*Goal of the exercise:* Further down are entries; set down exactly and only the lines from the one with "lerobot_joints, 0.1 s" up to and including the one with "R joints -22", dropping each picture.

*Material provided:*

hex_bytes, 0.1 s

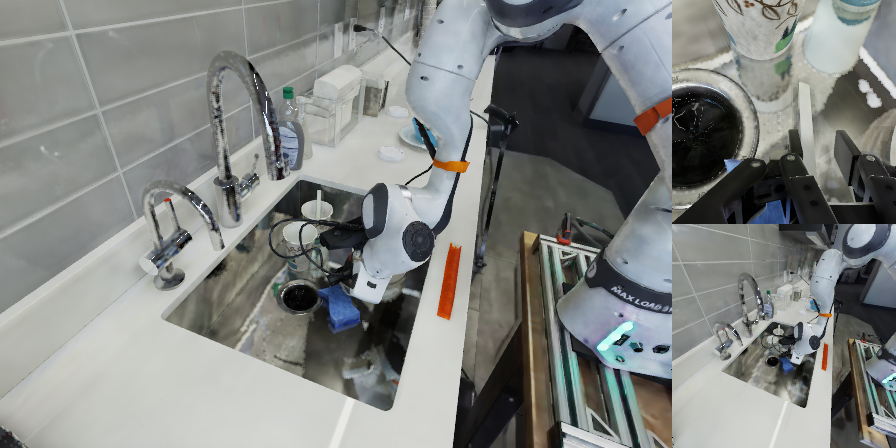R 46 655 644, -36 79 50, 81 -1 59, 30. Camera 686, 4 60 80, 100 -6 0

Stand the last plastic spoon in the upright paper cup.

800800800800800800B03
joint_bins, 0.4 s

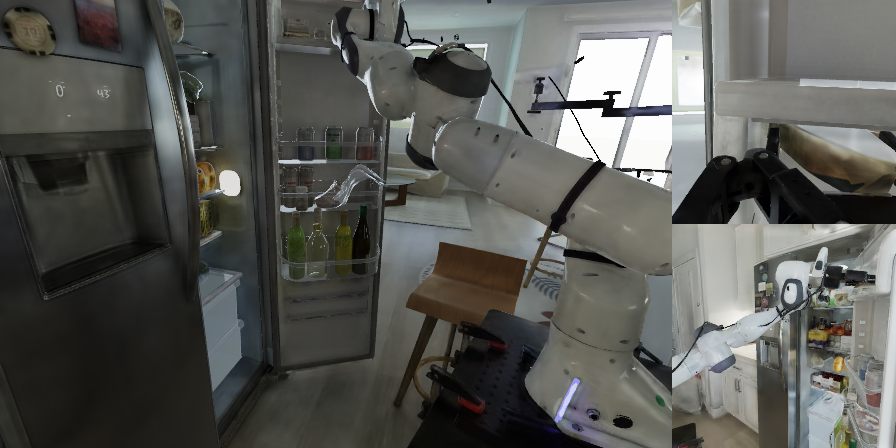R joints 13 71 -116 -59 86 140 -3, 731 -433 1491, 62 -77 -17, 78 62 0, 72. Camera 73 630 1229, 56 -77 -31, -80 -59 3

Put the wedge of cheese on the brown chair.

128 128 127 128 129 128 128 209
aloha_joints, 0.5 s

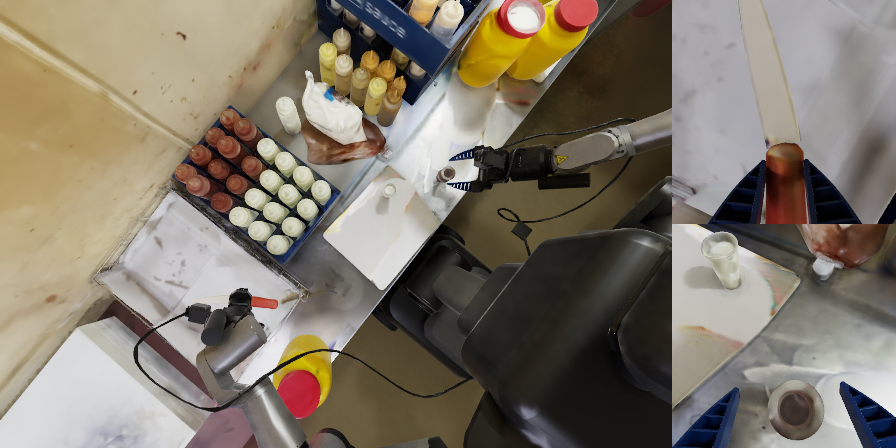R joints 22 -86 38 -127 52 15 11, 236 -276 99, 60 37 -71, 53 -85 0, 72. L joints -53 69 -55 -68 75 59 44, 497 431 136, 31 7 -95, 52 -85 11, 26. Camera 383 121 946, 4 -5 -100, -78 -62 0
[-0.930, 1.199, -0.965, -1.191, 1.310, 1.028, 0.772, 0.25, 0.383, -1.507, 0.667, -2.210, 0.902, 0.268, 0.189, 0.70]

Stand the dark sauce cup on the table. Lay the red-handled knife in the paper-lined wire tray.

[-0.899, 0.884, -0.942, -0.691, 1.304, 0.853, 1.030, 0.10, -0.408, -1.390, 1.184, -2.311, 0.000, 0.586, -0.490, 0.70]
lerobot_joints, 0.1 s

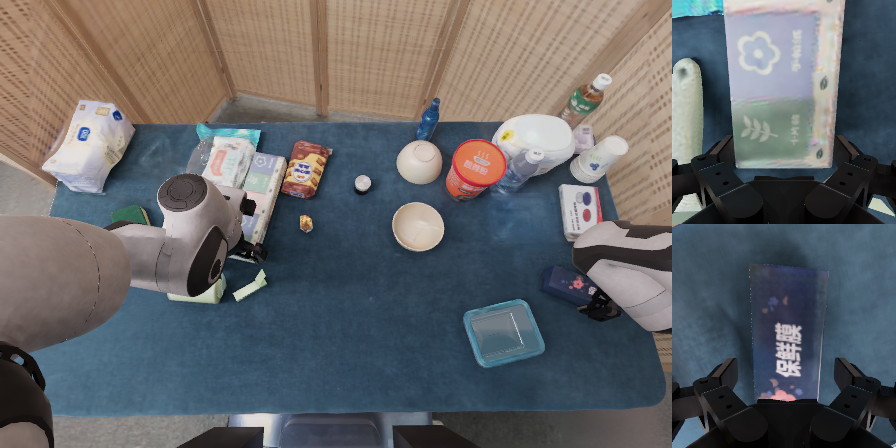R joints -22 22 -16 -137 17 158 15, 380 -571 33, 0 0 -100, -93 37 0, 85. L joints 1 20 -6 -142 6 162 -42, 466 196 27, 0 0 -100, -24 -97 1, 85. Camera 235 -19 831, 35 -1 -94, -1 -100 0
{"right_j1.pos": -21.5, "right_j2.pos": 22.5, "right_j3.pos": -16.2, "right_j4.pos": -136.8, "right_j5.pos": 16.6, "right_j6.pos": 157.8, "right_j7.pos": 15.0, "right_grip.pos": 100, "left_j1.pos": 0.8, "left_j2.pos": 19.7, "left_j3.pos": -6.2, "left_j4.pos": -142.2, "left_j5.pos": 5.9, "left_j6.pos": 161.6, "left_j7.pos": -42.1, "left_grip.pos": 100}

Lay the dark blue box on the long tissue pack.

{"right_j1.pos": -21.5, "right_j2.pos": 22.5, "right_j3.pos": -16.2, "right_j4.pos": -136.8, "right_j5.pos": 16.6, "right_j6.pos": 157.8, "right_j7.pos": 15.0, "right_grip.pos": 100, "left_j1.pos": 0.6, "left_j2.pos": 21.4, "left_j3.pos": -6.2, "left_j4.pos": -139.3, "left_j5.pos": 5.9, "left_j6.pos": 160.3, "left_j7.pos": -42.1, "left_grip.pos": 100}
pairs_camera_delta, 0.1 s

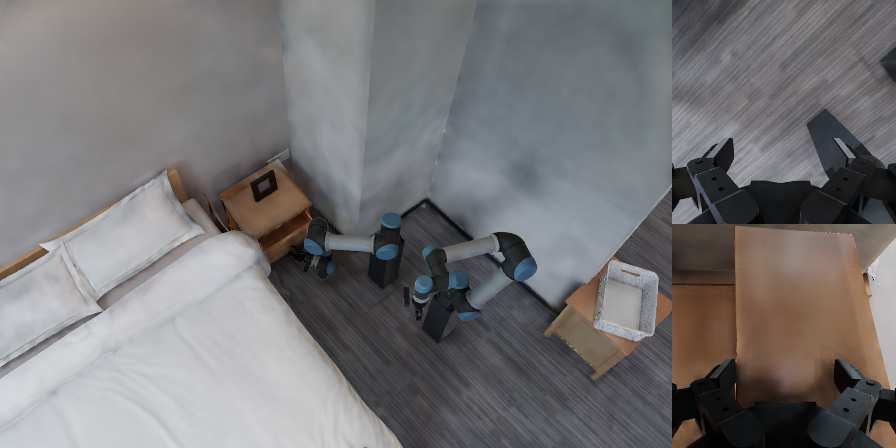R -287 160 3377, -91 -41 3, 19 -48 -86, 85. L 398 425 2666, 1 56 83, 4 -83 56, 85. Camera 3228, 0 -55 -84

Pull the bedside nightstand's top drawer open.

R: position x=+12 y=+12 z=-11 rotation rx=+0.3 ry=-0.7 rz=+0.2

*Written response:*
lerobot_joints, 0.1 s

R joints -22 22 -16 -137 17 158 15, 380 -571 33, 0 0 -100, -93 37 0, 85. L joints 1 20 -6 -142 6 162 -42, 466 196 27, 0 0 -100, -24 -97 1, 85. Camera 235 -19 831, 35 -1 -94, -1 -100 0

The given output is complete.